Intervista al presidente di i3P di Torino, che candida le sue 5 migliori startup del 2015 e avverte: «Le startup sono fonte di innovazione imprescindibile aziende e PA»
In vista dell’Open Summit di StartupItalia! del 14 di dicembre, cominciamo una serie di interviste per capire tramite i protagonisti dell’ecosistema italiano delle startup cosa ci lascia il 2015. Trend, cose positive e cose da migliorare. Cominciamo con Marco Cantamessa, dal 2008 presidente di I3P, incubatore del Politecnico di Torino.
Com’è stato il 2015 delle startup secondo il tuo osservatorio?
Un anno in crescita, sicuramente positivo. Sono aumentati del 20 percento tutti i nostri numeri. Le domande, i progetti incubati. Ma soprattutto abbiamo registrato un notevole incremento negli investimenti seed, che sono arrivati a 3 milioni. Altra cosa interessante è l’esser riusciti ad attrarre startup dall’estero, oggi sono 4. Nate negli Stati Uniti, e che poi hanno scelto Torino come sede operativa in Europa. Anche l’interesse da parte delle aziende per le startup è cresciuto. E’ quello che vogliamo, ed è un bene. Ma si porta con sé anche alcune ombre. Perché ad oggi è difficile far chiudere degli accordi commerciali tra startup e imprese. O si fanno in tempi troppo lenti.
Se l’innovazione fosse cibo, avremmo una situazione in cui ci sono cuochi che ne preparano, e tanto, di fronte una platea di anoressici
Invece in generale, guardando all’insieme dell’ecosistema italiano?

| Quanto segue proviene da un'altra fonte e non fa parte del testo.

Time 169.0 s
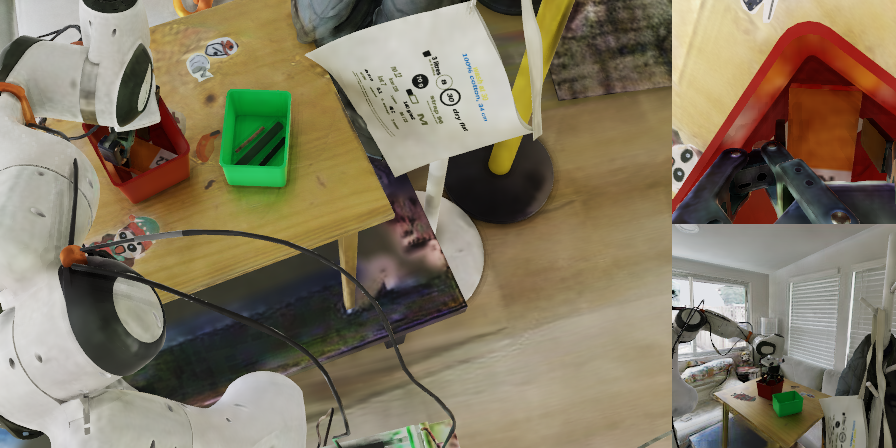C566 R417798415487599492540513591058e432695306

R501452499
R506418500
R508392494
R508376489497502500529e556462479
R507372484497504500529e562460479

«Anche qui vedo un progresso significativo. Abbiamo visto qualche investimento in più, anche robusto, e anche delle exit importanti. Questo vuol dire che questa cosa che chiamiamo ecosistema startup si può fare. Anche in Italia. E il fatto che grossi round di investimento siano stati fatti con fondi esteri ne è la conferma. Abbiamo riacquisito credibilità all’estero. Anche sul lato investimenti, anche se nel nostro piccolo».
Quali sono le 3 startup che hanno fatto bene nel 2015 dal tuo osservatorio, e perché?
«Ne indico 4. Safen, Pony0Emissioni, W4E (Wave for energy), Scloby, Actions. Sono quelle che più sono maturate nei numeri e nelle prospettive».
Tra queste quale candideresti a «startup dell’anno»?
«E’ difficile, ma direi W4E (Wave for energy), magari meno sexy di tutte, ma è quella che più mi ha colpito. Ha saputo trasformare i risultati di una ricerca pluriennale in una soluzione concreta e di grande interesse per la generazione di energia rinnovabile».
Cosa ti aspetti dall’Open Summit?
«Che sia una festa delle startup da dove emerga bene l’energia che c’è in Italia in questo settore. E ce n’è tanta, davvero».
Cosa può migliorare nel 2016?
«La domanda di innovazione in Italia. Bisogna far sì che le aziende e le pubbliche amministrazioni abbiano il coraggio di comprare beni e servizi dalle startup, e che capiscano che quello è un modo molto efficace per diventare competitivi. Oggi in Italia abbiamo 4mila startup, e tutte insieme fatturano circa mezzo miliardo di euro, segno che le altre aziende comprano ancora pochissimo dalle startup. E’ che manca la cultura dell’innovazione, che ti porta a sperimentare nuove soluzioni per diventare più competitivi. Azzardo una metafora: se l’innovazione fosse cibo, avremmo una situazione in cui ci sono cuochi, magari un po’ inesperti, che ne preparano, e tanto, e di fronte una platea di anoressici. E’ vero, sono cuochi in erba. Ma aziende e PA dovrebbero imparare a fidarsi di più e passare dalle parole agli ordini».